Over the past couple of years, I’ve developed many friendships with people who I would’ve never known existed if it wasn’t for “dating” websites. The location of individuals range from living within the same town and state as I do to living halfway across the country and beyond. Though we all come from different backgrounds, we have exchanged ideas and that have allowed us to develop and think in new ways.

I recently met an woman from a dating website in person. Out of all of the people I’ve spoken to and interacted with online, she is the first with whom I’ve actually had the opportunity to shake hands.

Online, there aren’t as many awkward pauses in conversation in comparison to meeting someone new (in person) without any prior interaction. My belief in that notion only proved to be more true when I met this individual for the first time a couple weeks ago.

Before we met, we sent messages back and forth discussing everything from school to work to interests. When I shook her hand and said, “Hi, it’s finally nice to meet you,” talking came naturally. I, like many others, feel inclined or forced to keep the conversation flowing and at a constant; but in meeting her, I felt if we had already met because had already spoken prior.

You’re less likely to be tense looking at a computer screen at a typed message than having to look someone in the eyes, and you also have the option to freely express yourself as the person you truly are.

However, there are instances where people don’t actually end up being who they portray themselves as online. Being “catfished” is one of the infamous concerns of those who, like myself, frequently use websites to socialize.

To avoid the possibility of being catfished, I devised a plan to ensure that the person I was talking to was actually was who she said she was.

After talking for some time via the website on which we met, I asked her if she was interested in adding me on Snapchat. This was a simple yet safe way that I could make sure that she was the same person as the one in her profile picture without having to give out my cell number.

After a couple of days of using the mobile app, I felt I could trust her to move to Skyping. I wanted to observe how she would interact with me, as there was a constant flow of communication—something three to five second pictures and videos couldn’t give insight on.

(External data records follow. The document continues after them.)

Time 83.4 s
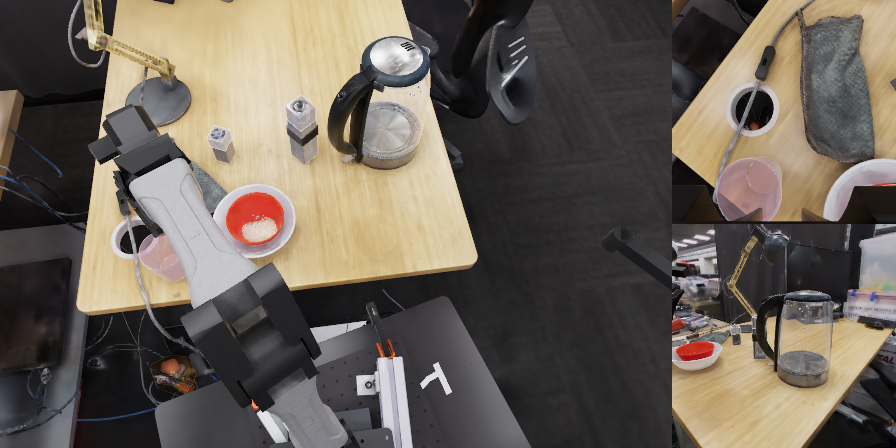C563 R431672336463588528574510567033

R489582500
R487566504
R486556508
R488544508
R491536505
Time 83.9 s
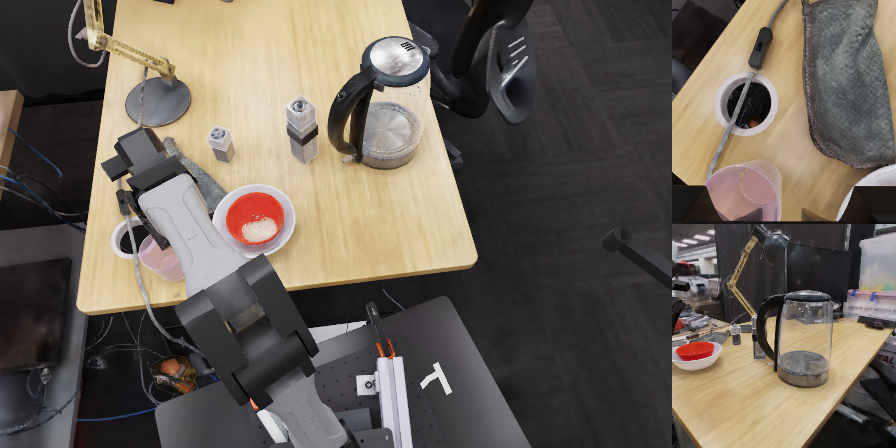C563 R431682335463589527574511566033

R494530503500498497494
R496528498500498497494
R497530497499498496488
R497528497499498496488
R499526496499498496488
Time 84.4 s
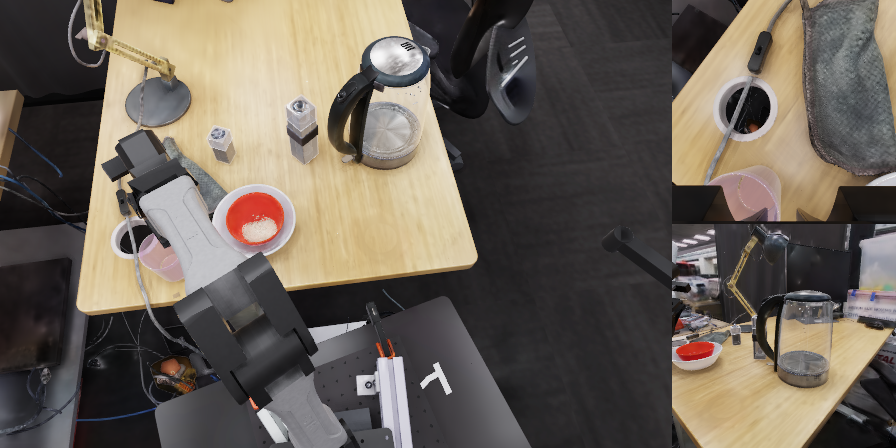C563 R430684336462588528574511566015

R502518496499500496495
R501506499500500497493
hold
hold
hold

Once I felt comfortable enough, I invited my new friend to meet my roommate, my roommate’s boyfriend and I for coffee before attending a game night with friends.

This ensured that there was a safe environment with others around so that neither she or I would be put into an uncertain or possibly dangerous situation that we had no intentions of being in. We hung out, had a couple of good laughs and plan to hang out again soon.

Overall, the experiences I’ve had developing friendships online have been positive. And as young adults, we have the capability to use dating websites to broaden our social groups without the stress of attending every social event.